Я — житель всех времён, но прописку свою потерял давным-давно.Сначала пытался восстановить — ходил в хронику, стоял в очередях между XVIII и XX веками. Но там всегда перерыв: то Пушкин обедает, то декабристы совещаются, то футуристы опять всё сломали. Времена относятся ко мне с лёгким недоверием: Античность считает меня слишком нервным, Средневековье — слишком читающим, а Будущее поглядывает, как на непрошеного гостя, который вот-вот попросит Wi-Fi.
Я же никому не мешаю. Хожу тихо, чтобы не разбудить Ренессанс, который любит поспать после своих великих идей. Поглаживаю модерн по узорам, чтобы он не обижался, что его редко вспоминают. Говорю будущему: «Не переживай, у тебя всё ещё впереди», — а оно краснеет, потому что не привыкло к нежности.
Жить во всех временах — всё равно что носить пальто, сшитое из календарей: локоть — из эпохи Возрождения, подкладка — из конца века, карман — из завтрашнего дня. В нём всегда что-то звенит — то римская монета, то забытая мысль из послезавтра. И всё же иногда я завидую тем, кто живёт в одном-единственном времени. У них часы идут вперёд, а не в стороны. У них воспоминания складываются в коробку, а не разбегаются по коридорам истории, крича: «Лови меня в XIII столетии! Нет, в XIX! Нет, я уже в XXII!»

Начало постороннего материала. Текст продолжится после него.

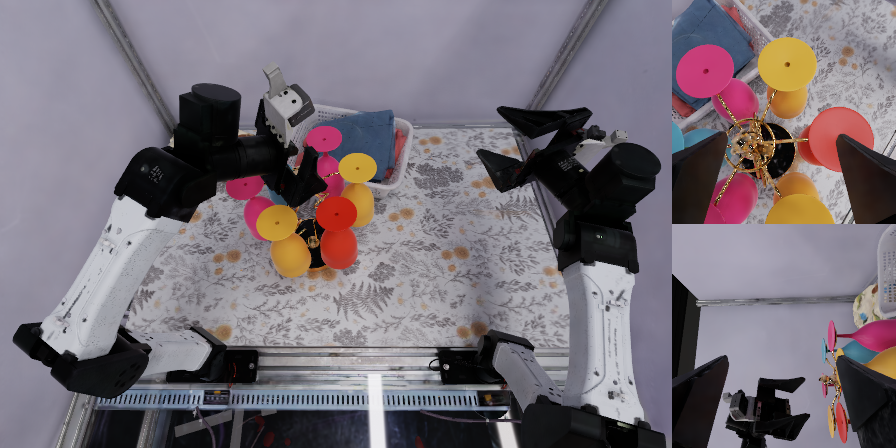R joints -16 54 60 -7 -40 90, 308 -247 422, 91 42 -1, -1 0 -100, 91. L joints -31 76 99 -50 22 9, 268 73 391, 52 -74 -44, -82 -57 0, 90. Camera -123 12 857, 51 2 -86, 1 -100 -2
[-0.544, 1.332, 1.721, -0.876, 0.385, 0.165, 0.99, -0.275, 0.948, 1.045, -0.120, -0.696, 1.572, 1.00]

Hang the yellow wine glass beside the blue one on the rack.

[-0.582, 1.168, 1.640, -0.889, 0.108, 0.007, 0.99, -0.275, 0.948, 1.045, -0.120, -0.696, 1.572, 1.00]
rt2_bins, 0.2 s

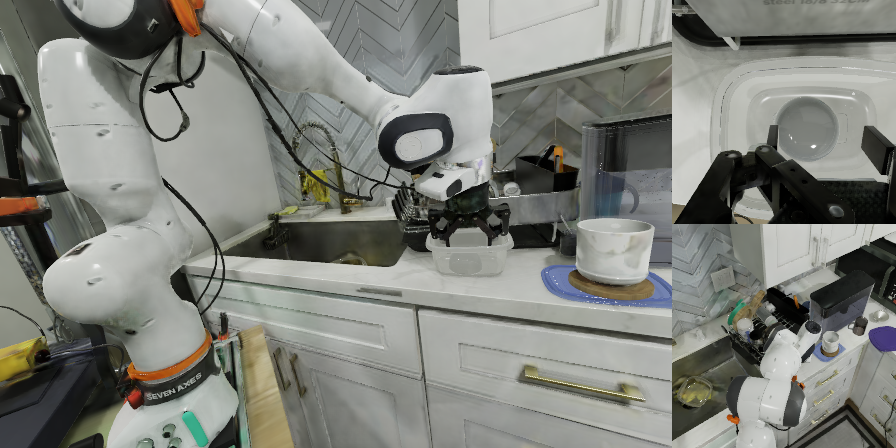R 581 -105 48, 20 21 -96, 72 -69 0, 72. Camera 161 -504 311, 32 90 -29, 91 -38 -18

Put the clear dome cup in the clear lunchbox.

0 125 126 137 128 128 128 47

Но стоит мне огорчиться, как время — всё, разом — садится рядом, будто немного неловкий, но заботливый родственник, кладёт руку мне на плечо;и тихо шепчет: — Ну что ты. Без тебя мы бы давно заскучали.
Я — житель всех времён, но, честно говоря, времена мной недовольны.Они собрались на общем собрании эпох, сидят в кругу — как странный комитет по контролю над вечностью — и обсуждают мою неприличную вездесущесть.

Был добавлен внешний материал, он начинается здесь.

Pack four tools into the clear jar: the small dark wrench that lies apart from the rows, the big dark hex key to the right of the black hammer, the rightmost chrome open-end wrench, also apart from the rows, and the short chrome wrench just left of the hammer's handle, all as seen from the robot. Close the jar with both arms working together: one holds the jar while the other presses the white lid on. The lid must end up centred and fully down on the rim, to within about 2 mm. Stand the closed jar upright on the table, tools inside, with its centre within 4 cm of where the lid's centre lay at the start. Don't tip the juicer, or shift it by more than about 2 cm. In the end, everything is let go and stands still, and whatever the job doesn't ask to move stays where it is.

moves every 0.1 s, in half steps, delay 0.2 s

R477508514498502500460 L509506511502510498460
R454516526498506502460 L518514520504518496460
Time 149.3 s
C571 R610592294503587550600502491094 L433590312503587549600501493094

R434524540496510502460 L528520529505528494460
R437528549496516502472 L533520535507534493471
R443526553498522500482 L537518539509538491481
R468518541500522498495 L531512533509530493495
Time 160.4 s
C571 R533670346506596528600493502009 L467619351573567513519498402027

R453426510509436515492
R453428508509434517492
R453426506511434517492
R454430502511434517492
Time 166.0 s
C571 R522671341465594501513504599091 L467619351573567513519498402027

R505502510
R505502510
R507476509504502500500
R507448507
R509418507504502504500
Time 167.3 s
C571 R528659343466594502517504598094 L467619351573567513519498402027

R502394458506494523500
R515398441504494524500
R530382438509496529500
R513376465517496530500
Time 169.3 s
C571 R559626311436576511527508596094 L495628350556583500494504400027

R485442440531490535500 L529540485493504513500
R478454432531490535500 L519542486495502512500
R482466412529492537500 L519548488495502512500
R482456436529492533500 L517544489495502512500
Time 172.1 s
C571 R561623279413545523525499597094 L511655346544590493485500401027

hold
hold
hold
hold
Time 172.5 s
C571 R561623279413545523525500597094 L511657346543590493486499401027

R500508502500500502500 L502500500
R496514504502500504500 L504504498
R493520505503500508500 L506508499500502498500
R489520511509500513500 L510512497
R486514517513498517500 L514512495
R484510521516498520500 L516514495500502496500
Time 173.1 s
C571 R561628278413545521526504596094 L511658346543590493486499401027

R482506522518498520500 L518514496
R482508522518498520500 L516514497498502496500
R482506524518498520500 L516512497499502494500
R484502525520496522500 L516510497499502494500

Античность там приходит в тогу, но с зонтом — на случай дождя из будущего. Средневековье в кольчуге, но с берушами — чтобы не слышать прогресса. Будущее приносит блестящую коробку, внутри которой что-то пищит и пытается стать смыслом. И все они смотрят на меня с одинаковым выражением: кто тебя вообще приглашал? Я бы и рад уйти, но времени — как на злом карнавале — круговое движение.
Пока обходишь Петровские реформы, тебя уже затягивает барокко;приседаешь, чтобы завязать шнурок — оказываешься в Наполеоновских войнах; а чихаешь — и вот ты в постисторической эпохе, где все кашляют синхронно. Жить во всех временах — значит постоянно попадать в нелепости: вчера я наступил на римскую дорогу и оказался в эпохе модерна; сегодня случайно сел на кресло Фрейда, и теперь каждый век мне что-то объясняет; а однажды я подмигнул древнему Египту — теперь он пишет мне длинные письма и требует вернуть взгляд.
Иногда время начинает меня ремонтировать:то античность пытается выпрямить мою судьбу циркулем,то будущие инженеры вежливо спрашивают, не хочу ли я быть обновлён до последней версии. Средневековье вообще предлагало экзорцизм — «чтобы выгонять лишние века». Но я терплю. Я уже привык к ритуалам своей абсурдной прописки: завтрак у меня из остывшего Просвещения,обед — из горячего индустриализма, а ужин — из того, что упало со стола будущего и жалобно пищало. И всё же, когда мир засыпает, время — это огромный, лохматый, плохо укротимый зверь — ложится рядом, накрывает меня лапой из эпох и сопит, как древний вулкан.
Потому что даже чудовищам иногда хочется, чтобы кто-то умел жить сразу во всех их жизнях.